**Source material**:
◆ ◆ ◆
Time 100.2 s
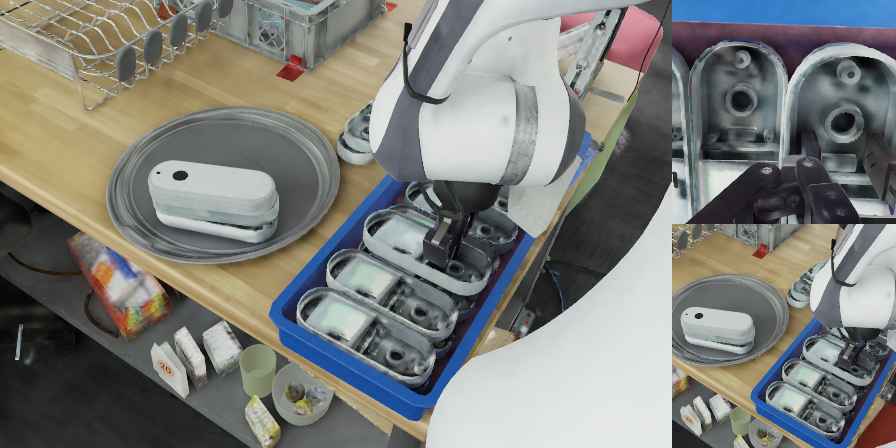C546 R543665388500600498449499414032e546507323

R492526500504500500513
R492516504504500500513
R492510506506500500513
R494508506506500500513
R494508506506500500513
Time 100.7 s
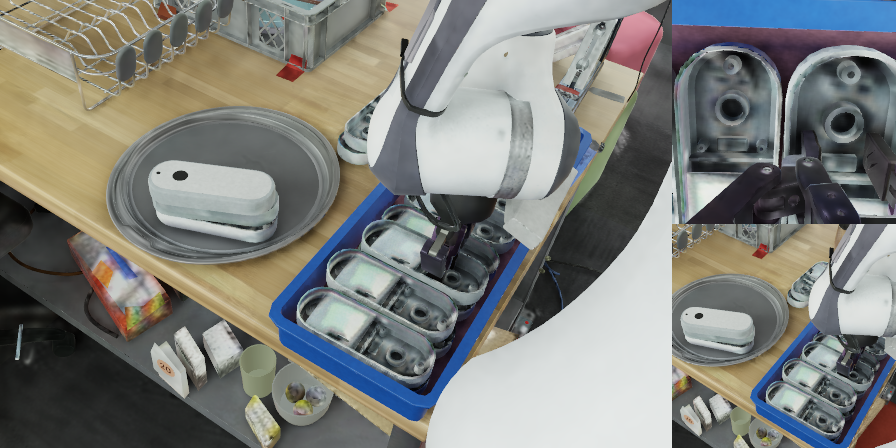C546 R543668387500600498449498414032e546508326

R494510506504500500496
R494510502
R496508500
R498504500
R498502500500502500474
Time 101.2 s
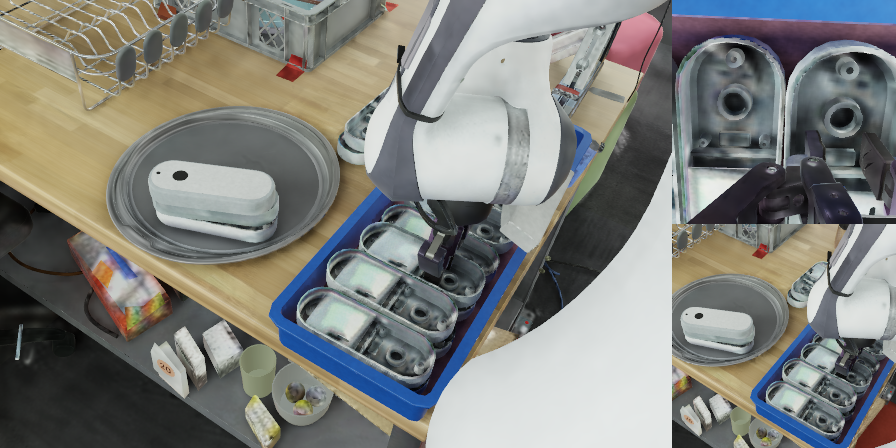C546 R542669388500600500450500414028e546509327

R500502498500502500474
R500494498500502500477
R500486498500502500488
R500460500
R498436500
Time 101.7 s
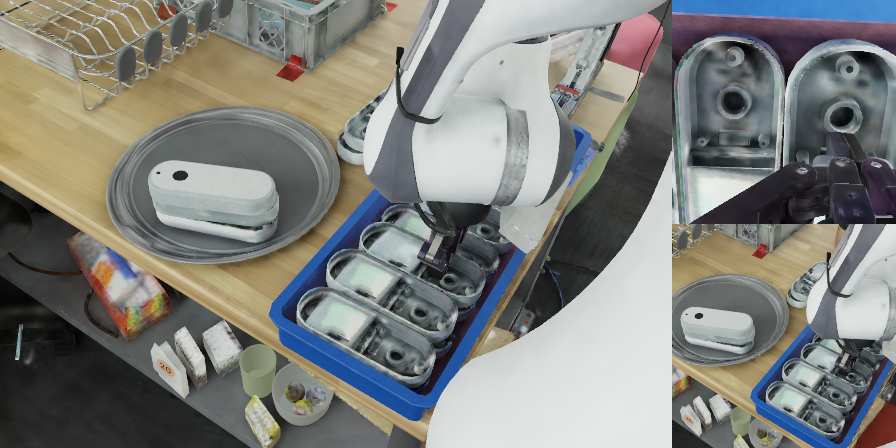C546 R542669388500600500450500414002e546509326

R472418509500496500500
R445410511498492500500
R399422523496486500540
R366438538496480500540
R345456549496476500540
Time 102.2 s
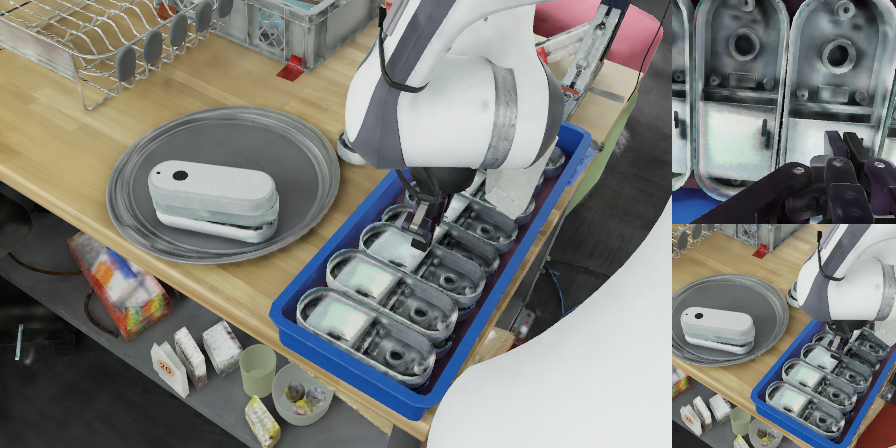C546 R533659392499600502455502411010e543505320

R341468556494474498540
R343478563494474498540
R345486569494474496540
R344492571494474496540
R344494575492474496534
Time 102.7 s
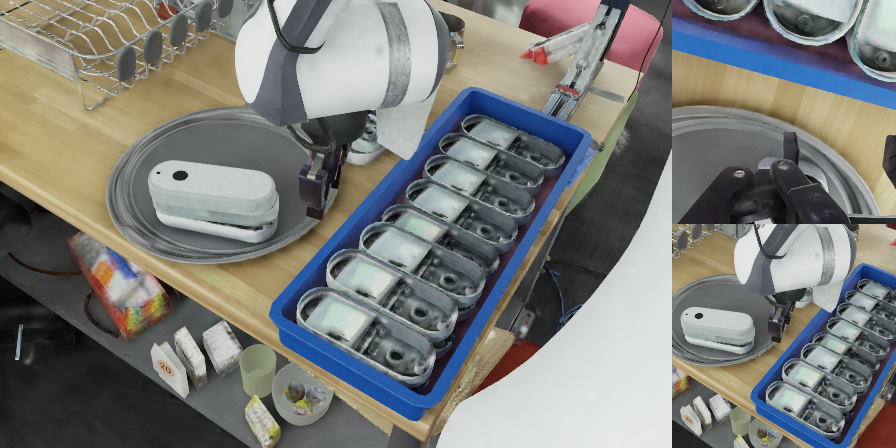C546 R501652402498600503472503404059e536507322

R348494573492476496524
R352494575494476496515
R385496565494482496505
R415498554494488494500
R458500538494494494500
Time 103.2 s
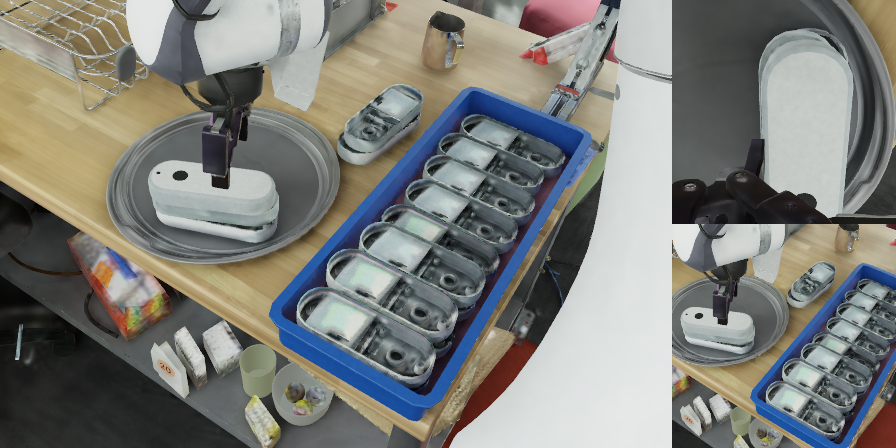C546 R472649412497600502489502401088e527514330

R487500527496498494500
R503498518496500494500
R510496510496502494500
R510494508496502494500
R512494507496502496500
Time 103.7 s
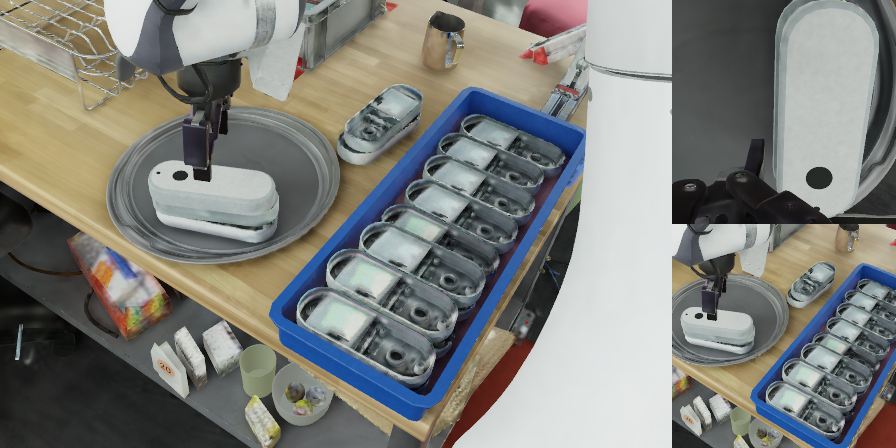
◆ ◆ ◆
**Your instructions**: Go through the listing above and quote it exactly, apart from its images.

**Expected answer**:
Time 100.2 s
C546 R543665388500600498449499414032e546507323

R492526500504500500513
R492516504504500500513
R492510506506500500513
R494508506506500500513
R494508506506500500513
Time 100.7 s
C546 R543668387500600498449498414032e546508326

R494510506504500500496
R494510502
R496508500
R498504500
R498502500500502500474
Time 101.2 s
C546 R542669388500600500450500414028e546509327

R500502498500502500474
R500494498500502500477
R500486498500502500488
R500460500
R498436500
Time 101.7 s
C546 R542669388500600500450500414002e546509326

R472418509500496500500
R445410511498492500500
R399422523496486500540
R366438538496480500540
R345456549496476500540
Time 102.2 s
C546 R533659392499600502455502411010e543505320

R341468556494474498540
R343478563494474498540
R345486569494474496540
R344492571494474496540
R344494575492474496534
Time 102.7 s
C546 R501652402498600503472503404059e536507322

R348494573492476496524
R352494575494476496515
R385496565494482496505
R415498554494488494500
R458500538494494494500
Time 103.2 s
C546 R472649412497600502489502401088e527514330

R487500527496498494500
R503498518496500494500
R510496510496502494500
R510494508496502494500
R512494507496502496500
Time 103.7 s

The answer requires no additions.